Case 11: Postmenopausal bleeding
CASE 11: POSTMENOPAUSAL BLEEDING
History
A 59-year-old woman awoke with blood on her nightdress, which was bright red but not
heavy. There were no clots of blood and there was no associated pain. The bleeding has
recurred twice since in similar amounts.
Her last period was at the age of 49 years and she has had no other intervening bleeding
episodes. She suffered hot flushes and night sweats around the time of her menopause,
which have now stopped. She is sexually active but has noticed vaginal dryness on intercourse recently.
She has always had normal cervical smears, the last one being 7 months ago. She had two
children by spontaneous vaginal delivery and had a laparoscopic sterilization aged 34 years.
She has never used hormone-replacement therapy (HRT). She takes atenolol for hypertension
and omeprazole for epigastric pain.
Examination
She is slightly overweight. Abdominal examination is normal. The vulva and vagina appear
thin and atrophic and the cervix is normal. The uterus is small and anteverted and with no
palpable adnexal masses.
An outpatient endometrial biopsy is taken at the time of examination and sent for histological examination.
INVESTIGATIONS
Transvaginal ultrasound scan is shown in Fig. 11.1.

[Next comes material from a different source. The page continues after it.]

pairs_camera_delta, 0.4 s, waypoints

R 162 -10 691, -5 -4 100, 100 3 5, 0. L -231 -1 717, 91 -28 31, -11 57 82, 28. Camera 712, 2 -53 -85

Endometrial biopsy report: the specimen shows atrophic endometrium with no evidence
of inflammation, hyperplasia or malignancy.
Questions
• What is the likely diagnosis?
• How would you manage this patient?
Figure 11.1 Transvaginal ultrasound
scan showing a midsagittal view
of the uterus and endometrial
‘stripe’. The endometrial thickness is
measured to be 2.8 mm.100 Cases in Obstetrics and Gynaecology
28
ANSWER 11
Postmenopausal bleeding is considered to be caused by endometrial cancer until proven
otherwise. However only 10 per cent of women with postmenopausal bleeding are diagnosed
with endometrial cancer.
! Causes of postmenopausal bleeding
• Endometrial cancer
• Endometrial/endocervical polyp
• Endometrial hyperplasia
• Atrophic vaginitis
• Iatrogenic (anticoagulants, intrauterine device, hormone-replacement therapy)
• Infective (vaginal candidiasis)
In this case the endometrium is <3 mm on ultrasound, which effectively excludes an endometrial malignancy or polyp. The normal endometrial biopsy report confirms the absence
of endometrial pathology. The smear history is normal, and the cervix appears normal,
excluding cervical cancer. She is not taking any medication that may predispose to abnormal bleeding.
The diagnosis of atrophic vaginitis can therefore be made by exclusion of serious causes, and
is backed up by the history of vaginal dryness at sexual intercourse and the atrophic vulva
and vagina noted on examination.
Management
Treatment is hormonal with a course of topical oestrogen given daily for 3 weeks and then
twice weekly for maintenance, for an initial period of 2–3 months. An alternative solution is
to give a combined form of systemic HRT to protect the endometrium.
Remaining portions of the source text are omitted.